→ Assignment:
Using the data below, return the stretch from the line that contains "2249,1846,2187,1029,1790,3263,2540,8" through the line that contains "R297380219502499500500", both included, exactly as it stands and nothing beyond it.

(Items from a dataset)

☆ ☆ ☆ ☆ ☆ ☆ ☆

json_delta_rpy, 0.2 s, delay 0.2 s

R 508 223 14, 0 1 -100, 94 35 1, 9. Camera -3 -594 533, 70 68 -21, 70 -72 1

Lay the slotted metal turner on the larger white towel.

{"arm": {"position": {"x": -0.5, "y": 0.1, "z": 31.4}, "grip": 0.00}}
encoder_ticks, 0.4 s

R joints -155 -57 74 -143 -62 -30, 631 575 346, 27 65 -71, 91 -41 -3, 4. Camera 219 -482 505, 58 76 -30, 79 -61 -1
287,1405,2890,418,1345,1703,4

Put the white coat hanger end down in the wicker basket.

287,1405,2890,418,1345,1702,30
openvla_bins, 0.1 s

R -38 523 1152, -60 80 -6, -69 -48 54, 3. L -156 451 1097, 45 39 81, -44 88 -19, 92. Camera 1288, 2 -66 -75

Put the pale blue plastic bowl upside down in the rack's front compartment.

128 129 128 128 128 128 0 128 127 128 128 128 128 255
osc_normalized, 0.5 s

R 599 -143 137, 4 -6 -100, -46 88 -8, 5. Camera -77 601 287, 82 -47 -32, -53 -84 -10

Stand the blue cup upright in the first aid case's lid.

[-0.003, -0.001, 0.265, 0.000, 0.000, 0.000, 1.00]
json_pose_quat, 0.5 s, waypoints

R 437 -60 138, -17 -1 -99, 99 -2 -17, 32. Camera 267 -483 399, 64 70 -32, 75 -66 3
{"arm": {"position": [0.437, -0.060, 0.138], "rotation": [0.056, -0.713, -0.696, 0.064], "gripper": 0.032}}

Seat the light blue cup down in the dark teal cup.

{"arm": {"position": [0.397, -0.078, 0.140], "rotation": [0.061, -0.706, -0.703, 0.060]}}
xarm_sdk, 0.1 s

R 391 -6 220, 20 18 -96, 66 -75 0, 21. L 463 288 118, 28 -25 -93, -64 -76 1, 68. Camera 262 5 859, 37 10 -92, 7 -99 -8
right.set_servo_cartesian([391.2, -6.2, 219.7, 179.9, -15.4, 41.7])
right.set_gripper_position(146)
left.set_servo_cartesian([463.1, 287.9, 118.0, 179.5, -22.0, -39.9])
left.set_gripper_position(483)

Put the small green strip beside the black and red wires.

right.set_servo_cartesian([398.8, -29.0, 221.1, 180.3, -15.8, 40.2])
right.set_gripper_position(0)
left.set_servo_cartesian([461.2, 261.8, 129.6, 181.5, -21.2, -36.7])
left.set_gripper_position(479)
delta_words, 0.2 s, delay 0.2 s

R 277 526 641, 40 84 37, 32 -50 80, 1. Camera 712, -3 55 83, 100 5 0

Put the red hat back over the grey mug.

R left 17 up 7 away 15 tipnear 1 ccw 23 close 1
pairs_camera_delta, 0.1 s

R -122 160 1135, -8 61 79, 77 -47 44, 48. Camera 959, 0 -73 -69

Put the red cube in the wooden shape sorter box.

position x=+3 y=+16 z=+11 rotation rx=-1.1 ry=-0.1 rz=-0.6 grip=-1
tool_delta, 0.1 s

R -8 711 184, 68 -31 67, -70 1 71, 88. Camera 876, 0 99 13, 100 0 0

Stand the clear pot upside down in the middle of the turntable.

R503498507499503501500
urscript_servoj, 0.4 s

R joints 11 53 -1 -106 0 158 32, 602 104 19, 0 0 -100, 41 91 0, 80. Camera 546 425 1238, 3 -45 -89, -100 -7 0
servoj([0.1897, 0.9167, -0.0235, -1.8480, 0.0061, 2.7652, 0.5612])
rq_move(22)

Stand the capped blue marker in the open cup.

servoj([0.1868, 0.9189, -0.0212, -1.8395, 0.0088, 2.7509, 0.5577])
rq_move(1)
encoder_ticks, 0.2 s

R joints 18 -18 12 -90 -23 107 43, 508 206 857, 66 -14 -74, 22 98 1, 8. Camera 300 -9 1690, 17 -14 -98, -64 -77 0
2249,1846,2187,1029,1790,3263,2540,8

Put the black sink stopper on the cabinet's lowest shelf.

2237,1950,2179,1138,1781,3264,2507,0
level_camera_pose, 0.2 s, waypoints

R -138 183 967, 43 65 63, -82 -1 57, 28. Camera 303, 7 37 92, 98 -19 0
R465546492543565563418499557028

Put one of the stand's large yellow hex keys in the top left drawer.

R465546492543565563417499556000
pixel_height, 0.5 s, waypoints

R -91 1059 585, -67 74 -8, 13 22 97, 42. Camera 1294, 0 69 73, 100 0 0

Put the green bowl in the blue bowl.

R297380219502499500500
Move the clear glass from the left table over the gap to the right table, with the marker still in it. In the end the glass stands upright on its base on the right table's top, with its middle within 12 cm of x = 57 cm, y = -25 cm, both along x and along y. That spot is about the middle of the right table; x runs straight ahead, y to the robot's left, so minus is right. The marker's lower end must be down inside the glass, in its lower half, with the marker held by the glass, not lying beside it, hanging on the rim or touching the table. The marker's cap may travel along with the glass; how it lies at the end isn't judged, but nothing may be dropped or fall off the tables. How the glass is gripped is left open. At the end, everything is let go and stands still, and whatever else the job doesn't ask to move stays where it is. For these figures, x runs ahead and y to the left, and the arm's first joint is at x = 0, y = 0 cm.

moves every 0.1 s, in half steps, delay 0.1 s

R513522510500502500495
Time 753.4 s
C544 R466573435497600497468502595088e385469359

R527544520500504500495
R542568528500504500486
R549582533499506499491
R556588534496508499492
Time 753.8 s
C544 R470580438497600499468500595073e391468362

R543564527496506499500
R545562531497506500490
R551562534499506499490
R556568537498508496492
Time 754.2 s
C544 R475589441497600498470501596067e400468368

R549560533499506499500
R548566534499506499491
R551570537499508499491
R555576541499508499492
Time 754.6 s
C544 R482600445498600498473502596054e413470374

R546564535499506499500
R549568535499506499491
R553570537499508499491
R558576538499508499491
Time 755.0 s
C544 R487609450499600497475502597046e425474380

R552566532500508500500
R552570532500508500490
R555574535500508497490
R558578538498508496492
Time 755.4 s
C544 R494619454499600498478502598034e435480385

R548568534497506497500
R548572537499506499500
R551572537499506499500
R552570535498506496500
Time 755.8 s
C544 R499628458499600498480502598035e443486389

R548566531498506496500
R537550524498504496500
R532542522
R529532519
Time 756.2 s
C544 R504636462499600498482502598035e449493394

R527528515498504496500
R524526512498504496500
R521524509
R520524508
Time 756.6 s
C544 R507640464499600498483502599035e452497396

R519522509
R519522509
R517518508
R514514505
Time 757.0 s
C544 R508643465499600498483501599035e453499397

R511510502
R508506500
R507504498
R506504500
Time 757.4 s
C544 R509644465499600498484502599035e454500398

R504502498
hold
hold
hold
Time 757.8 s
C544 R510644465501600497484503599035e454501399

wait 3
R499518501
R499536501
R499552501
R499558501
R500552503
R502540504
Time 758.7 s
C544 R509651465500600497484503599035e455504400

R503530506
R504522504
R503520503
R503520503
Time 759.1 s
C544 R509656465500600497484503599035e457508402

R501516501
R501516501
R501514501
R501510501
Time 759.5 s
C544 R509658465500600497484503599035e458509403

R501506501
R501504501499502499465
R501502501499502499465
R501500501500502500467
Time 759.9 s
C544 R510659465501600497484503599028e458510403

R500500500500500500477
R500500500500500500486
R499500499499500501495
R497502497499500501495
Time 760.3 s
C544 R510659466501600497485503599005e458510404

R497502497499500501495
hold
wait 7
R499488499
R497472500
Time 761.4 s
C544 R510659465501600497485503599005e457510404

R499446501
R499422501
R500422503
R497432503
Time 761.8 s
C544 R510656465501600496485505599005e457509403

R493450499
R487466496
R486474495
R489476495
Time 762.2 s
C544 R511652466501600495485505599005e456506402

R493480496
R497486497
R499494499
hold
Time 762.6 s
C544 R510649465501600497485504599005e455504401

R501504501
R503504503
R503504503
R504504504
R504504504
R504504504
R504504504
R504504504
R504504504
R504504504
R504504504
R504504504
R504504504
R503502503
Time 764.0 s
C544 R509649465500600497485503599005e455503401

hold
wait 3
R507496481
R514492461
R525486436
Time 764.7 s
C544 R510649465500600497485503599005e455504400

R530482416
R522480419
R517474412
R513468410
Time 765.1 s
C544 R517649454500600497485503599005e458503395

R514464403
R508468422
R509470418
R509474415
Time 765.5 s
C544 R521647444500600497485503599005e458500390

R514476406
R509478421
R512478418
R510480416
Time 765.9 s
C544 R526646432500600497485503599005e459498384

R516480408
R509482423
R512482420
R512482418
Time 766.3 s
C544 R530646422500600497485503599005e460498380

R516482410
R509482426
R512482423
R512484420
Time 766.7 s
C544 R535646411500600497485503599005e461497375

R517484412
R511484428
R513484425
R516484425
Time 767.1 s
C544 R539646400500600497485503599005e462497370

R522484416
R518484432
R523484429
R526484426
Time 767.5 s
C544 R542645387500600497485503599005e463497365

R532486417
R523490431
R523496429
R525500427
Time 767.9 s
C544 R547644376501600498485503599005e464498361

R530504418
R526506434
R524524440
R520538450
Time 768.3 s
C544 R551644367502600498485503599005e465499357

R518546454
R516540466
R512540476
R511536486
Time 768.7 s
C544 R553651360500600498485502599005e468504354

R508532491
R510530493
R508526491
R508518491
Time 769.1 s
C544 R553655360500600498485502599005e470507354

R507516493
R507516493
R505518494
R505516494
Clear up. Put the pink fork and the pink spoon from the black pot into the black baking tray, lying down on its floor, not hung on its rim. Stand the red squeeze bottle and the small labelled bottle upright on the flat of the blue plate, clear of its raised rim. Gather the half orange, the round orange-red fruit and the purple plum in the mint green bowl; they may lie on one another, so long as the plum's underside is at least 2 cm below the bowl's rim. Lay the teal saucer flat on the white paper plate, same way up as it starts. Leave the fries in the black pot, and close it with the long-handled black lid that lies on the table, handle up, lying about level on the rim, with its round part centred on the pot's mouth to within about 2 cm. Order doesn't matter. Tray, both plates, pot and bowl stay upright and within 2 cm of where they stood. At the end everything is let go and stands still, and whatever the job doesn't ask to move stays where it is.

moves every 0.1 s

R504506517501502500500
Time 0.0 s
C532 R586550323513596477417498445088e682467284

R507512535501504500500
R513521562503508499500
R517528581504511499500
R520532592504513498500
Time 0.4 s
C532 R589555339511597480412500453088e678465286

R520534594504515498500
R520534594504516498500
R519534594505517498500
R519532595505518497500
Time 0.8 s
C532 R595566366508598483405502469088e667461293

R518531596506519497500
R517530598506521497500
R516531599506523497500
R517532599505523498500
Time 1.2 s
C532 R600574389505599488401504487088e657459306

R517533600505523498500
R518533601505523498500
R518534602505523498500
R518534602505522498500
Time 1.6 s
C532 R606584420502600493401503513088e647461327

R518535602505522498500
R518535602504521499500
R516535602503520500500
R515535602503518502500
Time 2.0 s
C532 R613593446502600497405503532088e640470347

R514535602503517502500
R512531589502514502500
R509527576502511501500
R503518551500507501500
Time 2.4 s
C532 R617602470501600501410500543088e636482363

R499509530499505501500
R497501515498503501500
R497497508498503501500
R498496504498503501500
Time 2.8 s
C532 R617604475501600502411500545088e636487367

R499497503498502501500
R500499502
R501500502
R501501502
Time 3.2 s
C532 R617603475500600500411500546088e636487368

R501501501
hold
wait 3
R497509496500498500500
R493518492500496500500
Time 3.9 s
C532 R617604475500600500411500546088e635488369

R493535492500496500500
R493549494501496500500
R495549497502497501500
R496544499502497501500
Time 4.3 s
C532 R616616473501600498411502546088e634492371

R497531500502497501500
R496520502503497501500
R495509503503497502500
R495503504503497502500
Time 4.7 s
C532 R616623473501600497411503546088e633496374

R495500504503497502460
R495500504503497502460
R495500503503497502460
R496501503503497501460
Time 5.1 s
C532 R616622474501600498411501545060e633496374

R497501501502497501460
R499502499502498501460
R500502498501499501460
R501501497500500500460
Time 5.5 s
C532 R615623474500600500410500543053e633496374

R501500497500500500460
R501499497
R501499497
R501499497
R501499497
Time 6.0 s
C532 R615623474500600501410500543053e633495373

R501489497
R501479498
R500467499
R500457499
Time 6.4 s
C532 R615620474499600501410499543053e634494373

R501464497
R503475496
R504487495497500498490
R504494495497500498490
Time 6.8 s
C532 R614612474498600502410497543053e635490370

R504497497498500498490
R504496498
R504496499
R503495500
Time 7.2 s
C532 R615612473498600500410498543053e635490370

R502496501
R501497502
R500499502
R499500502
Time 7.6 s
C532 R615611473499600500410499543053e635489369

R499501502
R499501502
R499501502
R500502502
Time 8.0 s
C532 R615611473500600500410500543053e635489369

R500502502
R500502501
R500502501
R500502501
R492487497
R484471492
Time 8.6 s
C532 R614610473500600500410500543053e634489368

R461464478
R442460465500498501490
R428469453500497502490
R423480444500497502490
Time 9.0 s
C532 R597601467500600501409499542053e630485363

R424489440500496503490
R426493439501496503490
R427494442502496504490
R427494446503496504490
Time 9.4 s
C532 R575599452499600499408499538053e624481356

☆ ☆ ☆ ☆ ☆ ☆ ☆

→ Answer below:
2249,1846,2187,1029,1790,3263,2540,8

Put the black sink stopper on the cabinet's lowest shelf.

2237,1950,2179,1138,1781,3264,2507,0
level_camera_pose, 0.2 s, waypoints

R -138 183 967, 43 65 63, -82 -1 57, 28. Camera 303, 7 37 92, 98 -19 0
R465546492543565563418499557028

Put one of the stand's large yellow hex keys in the top left drawer.

R465546492543565563417499556000
pixel_height, 0.5 s, waypoints

R -91 1059 585, -67 74 -8, 13 22 97, 42. Camera 1294, 0 69 73, 100 0 0

Put the green bowl in the blue bowl.

R297380219502499500500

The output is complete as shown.